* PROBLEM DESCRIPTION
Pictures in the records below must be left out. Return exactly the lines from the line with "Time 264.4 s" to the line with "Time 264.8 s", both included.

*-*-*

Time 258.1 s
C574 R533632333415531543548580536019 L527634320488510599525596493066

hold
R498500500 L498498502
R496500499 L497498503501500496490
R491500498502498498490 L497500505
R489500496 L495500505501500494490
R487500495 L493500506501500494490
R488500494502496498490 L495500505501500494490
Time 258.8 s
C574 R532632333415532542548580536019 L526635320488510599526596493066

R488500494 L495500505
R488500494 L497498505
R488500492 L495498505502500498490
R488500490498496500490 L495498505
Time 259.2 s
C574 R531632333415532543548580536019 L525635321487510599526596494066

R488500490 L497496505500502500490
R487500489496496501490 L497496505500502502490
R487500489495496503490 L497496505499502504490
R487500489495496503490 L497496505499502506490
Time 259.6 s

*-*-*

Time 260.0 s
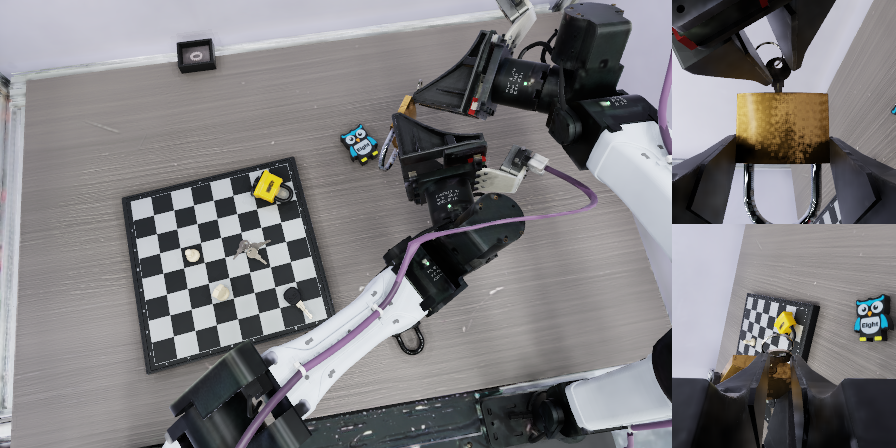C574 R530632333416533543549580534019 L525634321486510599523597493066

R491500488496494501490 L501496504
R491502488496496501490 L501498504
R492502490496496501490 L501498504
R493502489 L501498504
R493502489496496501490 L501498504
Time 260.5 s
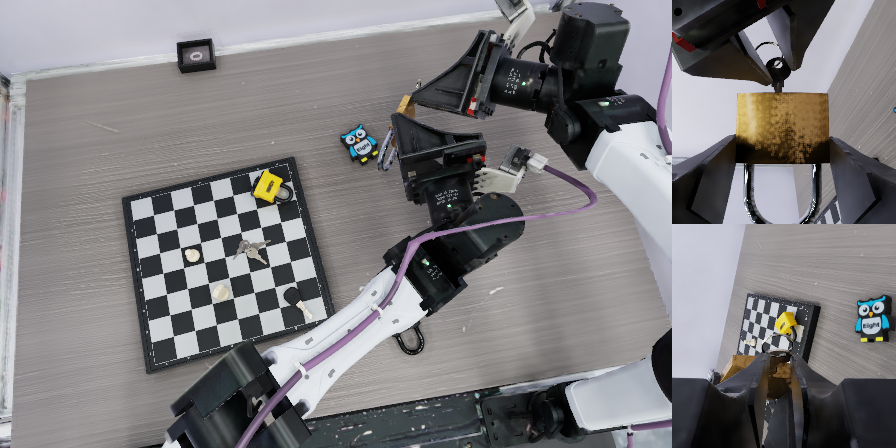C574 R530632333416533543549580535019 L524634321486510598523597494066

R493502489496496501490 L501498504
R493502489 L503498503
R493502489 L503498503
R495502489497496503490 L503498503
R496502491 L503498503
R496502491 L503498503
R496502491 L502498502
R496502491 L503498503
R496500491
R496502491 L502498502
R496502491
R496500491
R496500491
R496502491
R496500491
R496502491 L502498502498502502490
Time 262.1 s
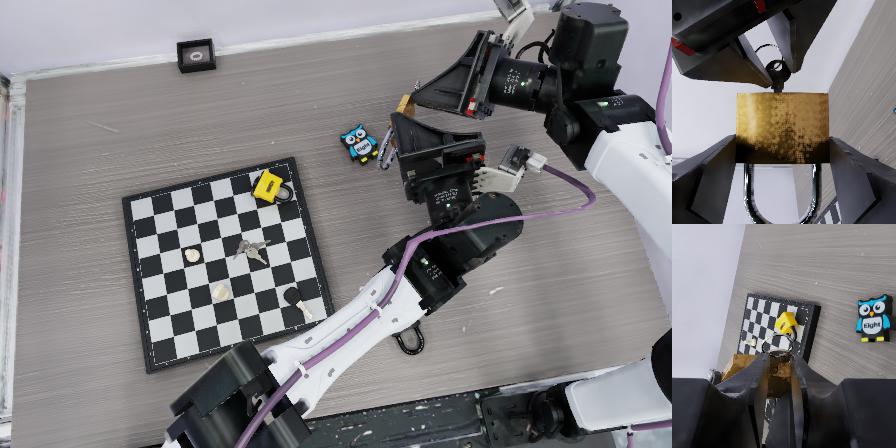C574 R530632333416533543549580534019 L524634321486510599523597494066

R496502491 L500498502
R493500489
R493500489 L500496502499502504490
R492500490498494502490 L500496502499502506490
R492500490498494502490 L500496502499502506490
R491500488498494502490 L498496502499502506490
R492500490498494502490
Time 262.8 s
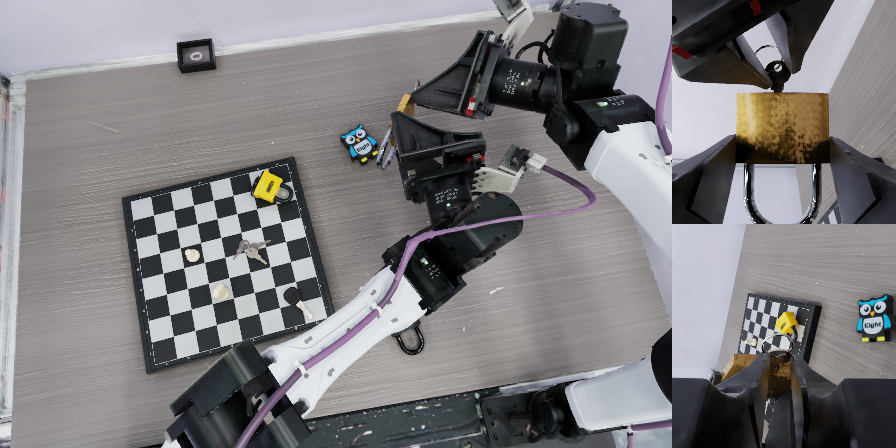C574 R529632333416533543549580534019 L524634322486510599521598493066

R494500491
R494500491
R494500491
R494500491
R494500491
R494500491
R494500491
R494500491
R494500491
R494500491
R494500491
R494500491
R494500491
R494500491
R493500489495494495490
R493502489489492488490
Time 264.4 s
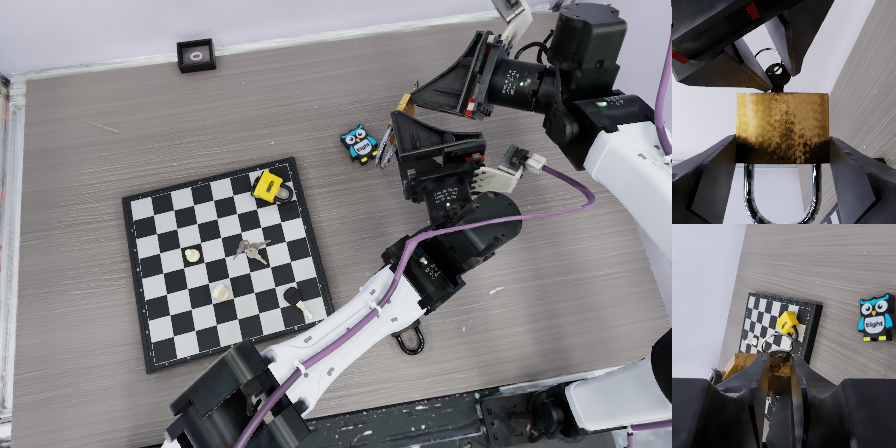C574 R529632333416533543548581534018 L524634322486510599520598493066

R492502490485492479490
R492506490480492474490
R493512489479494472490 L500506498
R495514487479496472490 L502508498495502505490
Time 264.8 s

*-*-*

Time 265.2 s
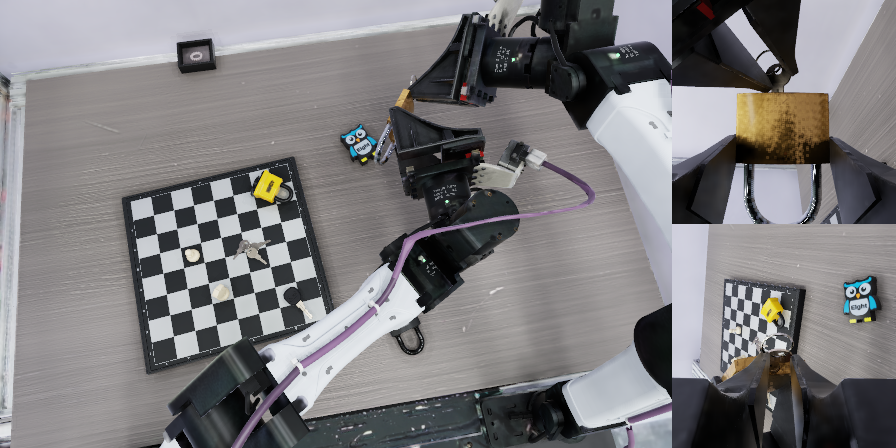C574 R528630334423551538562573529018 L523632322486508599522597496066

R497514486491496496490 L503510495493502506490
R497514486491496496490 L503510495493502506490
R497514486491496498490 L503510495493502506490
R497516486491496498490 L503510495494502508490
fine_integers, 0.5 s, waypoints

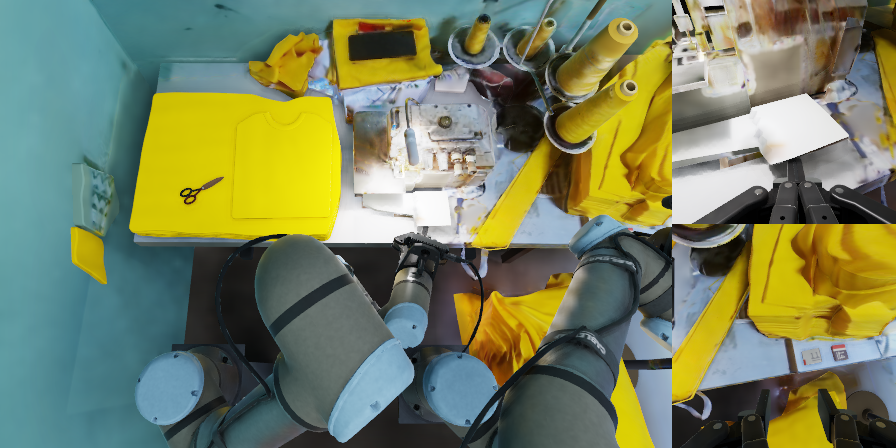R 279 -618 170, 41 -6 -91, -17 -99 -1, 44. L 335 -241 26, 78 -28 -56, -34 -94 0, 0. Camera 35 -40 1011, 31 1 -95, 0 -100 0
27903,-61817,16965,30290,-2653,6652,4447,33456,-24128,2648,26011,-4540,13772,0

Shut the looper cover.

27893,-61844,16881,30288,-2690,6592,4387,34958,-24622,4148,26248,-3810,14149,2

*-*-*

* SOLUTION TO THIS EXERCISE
Time 264.4 s
C574 R529632333416533543548581534018 L524634322486510599520598493066

R492502490485492479490
R492506490480492474490
R493512489479494472490 L500506498
R495514487479496472490 L502508498495502505490
Time 264.8 s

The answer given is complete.